- Location: Gachie, Kiambu Disctrict, Kenya Colony
- Date: October 7, 1952; 73 years ago
- Target: Chief Waruhiu
- Deaths: 1
- Perpetrators: Mau Mau rebels

= Assassination of Waruhiu =

1952 murder in Gachie, Kenya

On 7 October 1952, 'Chief Waruhiu (a senior tribal chief of the Kikuyu people) was murdered near Gachie, seven miles from Nairobi.

Waruhiu was a notable loyalist to the British administration in Kenya. He had grown up in poverty in a family of tenant farmers, and had survived the 1899 famine in Kenya with the help of the Gospel Missionary Society (GMS), an American Baptist society which had a mission in Kambui. Baptised by the Rev Willian Knapp (a Baptist minister born in Connecticut) in 1913, Waruhiu was a devout Christian (for instance refusing to eat meat slaughtered in accordance with Kikuyu custom) and became increasingly prominent in his locality. By 1922, he had been appointed as chief of the Ruiru location, a role in which he remained until his death. He concurrently acted as chief of the Githunguri division from 1930, and as chief of the Kiambu district from 1951 (in each case also until his death). Waruhiu was highly thought of by the colonial administration; in 1927 he was described by the British District Commissioner as "probably the most reliable official headman I have, as regards carrying out his duties", whilst another Commissioner noted in 1943 that Waruhiu was "serious-minded and sound in his ideas [...] executively outstandingly efficient". Waruhiu received a number of awards for his service, ultimately including the MBE, and was considered thoroughly loyal to the British authorities.
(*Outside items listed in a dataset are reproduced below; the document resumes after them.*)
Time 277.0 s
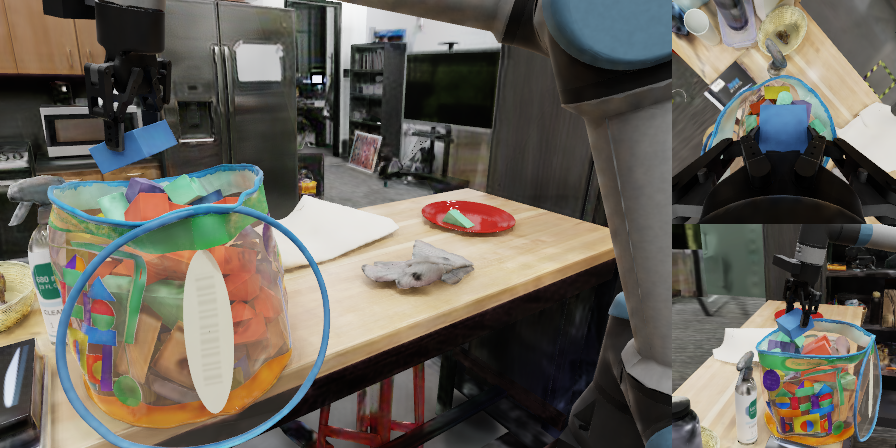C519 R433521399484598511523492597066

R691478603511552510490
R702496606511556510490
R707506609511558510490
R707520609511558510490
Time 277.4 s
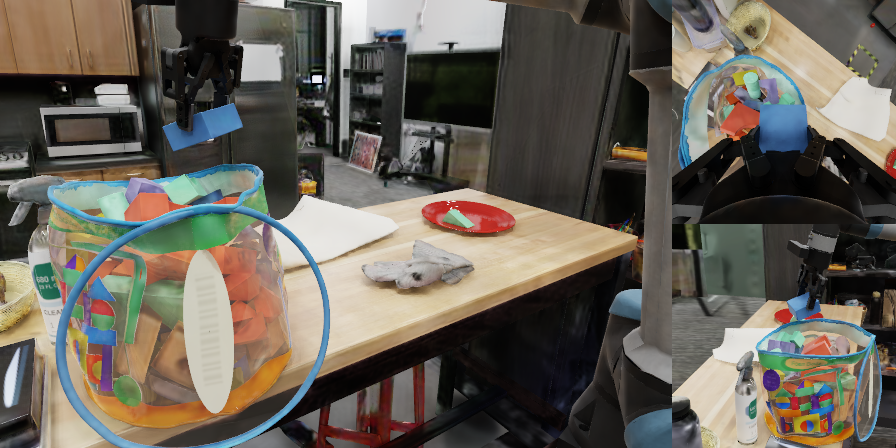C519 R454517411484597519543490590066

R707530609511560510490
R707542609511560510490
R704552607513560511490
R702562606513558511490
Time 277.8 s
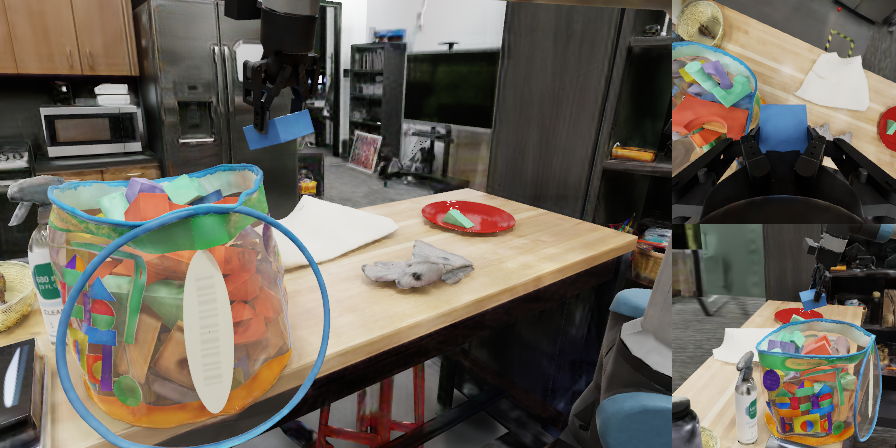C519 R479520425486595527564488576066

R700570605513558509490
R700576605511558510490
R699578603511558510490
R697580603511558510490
On 7 October 1952, near the town of Gachie, a location seven miles outside Nairobi, Waruhiu's car was stopped by three gunmen who shot him at point blank range. Waruhiu had publicly condemned the Mau Mau movement shortly before his death; Mau Mau had become increasingly notorious for violent murders of British colonists and loyalist Africans over the previous years. The authorities captured and tried 14 suspects for Waruhiu's murder, the majority affiliated in some way with Mau Mau. Of the fifteen, five were discharged by the magistrate for lack of evidence; three of the remaining nine were tried at the Supreme Court for Waruhiu's murder, and the remaining six for conspiracy to commit murder. The six who had been charged with conspiracy were all set free after the judge ruled that the sole prosecution witness was unreliable (though they were subsequently detained under the Emergency Regulations then in force across the colony as a result of Mau Mau). Of the three men charged with Waruhiu's murder, one was released whilst the remaining two (Gathuku wa Migwe and Waweru wa Kamundia) were found guilty and sentenced to death. Both men had confessed to the killing, though they later alleged that the confessions had been procured through torture.

At Waruhiu's funeral, mourners included the chief's family, various Kenyan leaders, thousands of Kikuyu tribesmen, and a number of dignitaries from the colonial administration. Governor Evelyn Baring called him "a great man, a great African and a great citizen of Kenya, who met his death in the service of his own people and his Government."